This problem can be approached greedily. If we consider the leftmost room ~a~, Michael's leftmost chosen room ~b~ might as well be the rightmost possible room such that ~a~ and ~b~ are within ~D~ units of each other, since that'll cover not only room ~a~, but as many more rooms to the right of ~a~ as possible.
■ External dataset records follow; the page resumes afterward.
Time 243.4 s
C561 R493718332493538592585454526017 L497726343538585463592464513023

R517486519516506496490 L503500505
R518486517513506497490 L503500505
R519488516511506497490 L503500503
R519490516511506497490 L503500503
In particular, if room ~c~ is the rightmost room which is within ~D~ units of room ~b~, then room ~b~ will cover all rooms between ~a~ and ~c~ (inclusive).
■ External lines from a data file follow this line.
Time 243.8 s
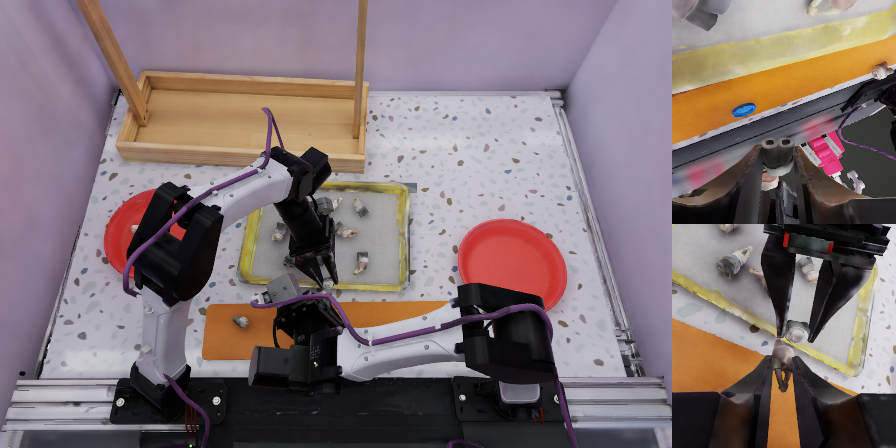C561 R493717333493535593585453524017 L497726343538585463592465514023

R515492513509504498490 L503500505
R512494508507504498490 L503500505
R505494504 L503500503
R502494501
Therefore, if we can determine the locations of these ~3~ rooms ~a~, ~b~, and ~c~, then we can add room ~b~ to Michael's list of chosen rooms, and henceforth ignore room ~c~ and all rooms left of it, thereby reducing the problem to only the section of the hallway to the right of room ~c~. At that point, we can repeat this process until there are no more rooms remaining to the right of room ~c~.

The first step is to find room ~a~. Let's define ~a_1~ to be the leftmost character of room ~a~, and ~a_2~ to be its rightmost character (and similarly for rooms ~b~ and ~c~). ~a_1~ is simply the first . in the floor plan. ~a_2~ is then the character before the first # after ~a_1~.

The second step is to find room ~b~. The furthest character in range of room ~a~ is ~a_2+D~. If that character is a ., then it's inside room ~b~, and so ~b_2~ is the character before the first # after ~a_2+D~. Otherwise, room ~b~ must be to the left, so ~b_2~ is the last . before ~a_2+D~. We don't need to find ~b_1~.

The final step is to find room ~c~. The furthest character in range of room ~b~ is ~b_2+D~. We can repeat exactly the same process as above to find ~c_2~. Once again, at that point, we can add ~1~ to the answer (since Michael will need to visit room ~b~), and repeat the process with the remainder of the string to the right of ~c_2~.